Climate smart innovations to help farmers adapt to warmer and drier environments
A recently installed LeasyScan phenotyping platform, the first of its kind in CGIAR, will catalyze our plant breeding for drought adaptation as we are now able to measure leaf area quicker to automatically capture plant drought adaptation traits such as leaf development dynamics and leaf conductance. This will also help improve our crop modelling under various drought conditions, and speed up the development of improved drought-tolerant cultivars. The impact can be tremendous for example for Indian farmers growing post-rainy (rabi) sorghum on 5.7 million hectares.
Global warming will also have implications on the way farmers manage their crops. Our Center of Excellence on Climate Change Research for Plant Protection looks at the impact on insect/pest risks on chickpea and pigeonpea.
Promoting practices to diversify crops, for instance legume-cereal intercropping, is more likely to provide a sufficient and balanced diet for rural households in a variable climate. In Malawi, it was found that farmers practicing pigeonpea-maize intercropping were more food secure than those practicing maize monoculture.
Generating climate smart innovations such as the ones mentioned above are becoming crucial to ensure a better food security in the decades to come. It is also important to work with farmers to experiment with adaptation strategies such as crop diversity and conservation farming practices in twinned climate analogue locations.
We need a better understanding of the impact of climate change on crop production and food systems The Agricultural Model Intercomparison and Improvement Project AGMIP will help inform decision-makers of highly predictive scenarios for better adaptation policies at regional and local scale.
Rural poor in the semi-arid tropics will be worst hit by climate change
Global warming will most probably increase inequalities as the most vulnerable people have fewer resources to adapt. Droughts, heat waves and flash floods are more frequent and severely reduce grain harvests, putting even more pressure on rural households living in poverty, recurrent food insecurity and malnutrition.

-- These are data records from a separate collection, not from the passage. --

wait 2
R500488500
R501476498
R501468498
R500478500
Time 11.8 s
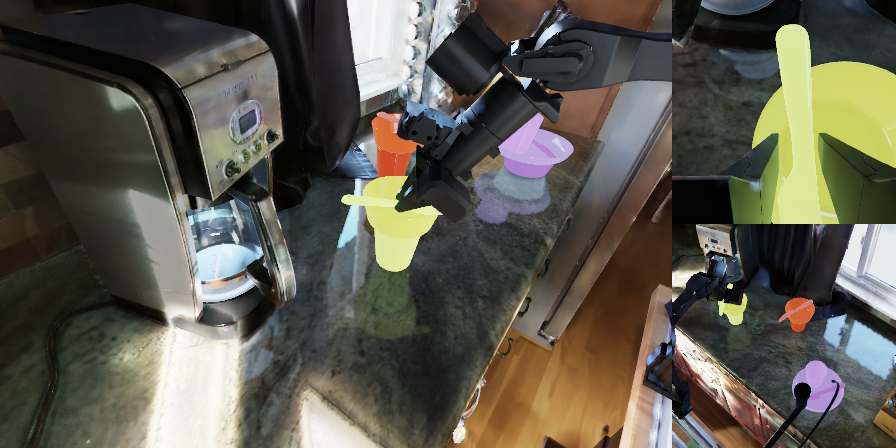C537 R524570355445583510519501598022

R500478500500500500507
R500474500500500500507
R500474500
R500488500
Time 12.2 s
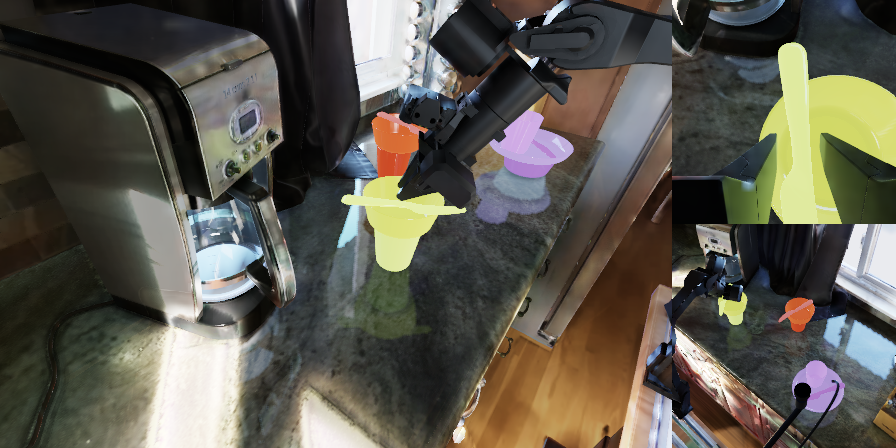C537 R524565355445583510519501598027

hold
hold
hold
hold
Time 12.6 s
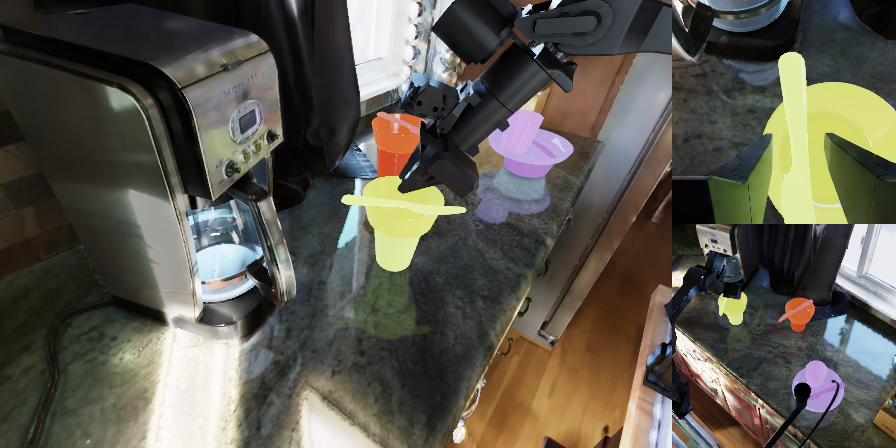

This is especially true in rural areas in developing countries where rainfed agriculture, highly vulnerable to extreme rain and temperature conditions, is the main livelihood option for many.
Climate change could also impact differently across gender. Custom in Senegal means that women’s fields are planted a month later than men’s, thereby exposing them to more risk when rains terminate earlier as observed in recent years.
Warming is expected to be greater in tropical regions where ICRISAT works and building climate resilience for the rural poor in the drylands is and will remain at the core of ICRISAT’s research strategy for the years to come.
I am convinced that these nutritious and hardy crops should and will play a greater role in ensuring our future food systems are more resilient. Let’s hope that millets, sorghum, and grain legumes will get more attention from research partners, governments and donors during the upcoming resilience conferences in Montpellier and Addis Ababa this month, helping to boost coping mechanisms for farmers facing the brewing storm.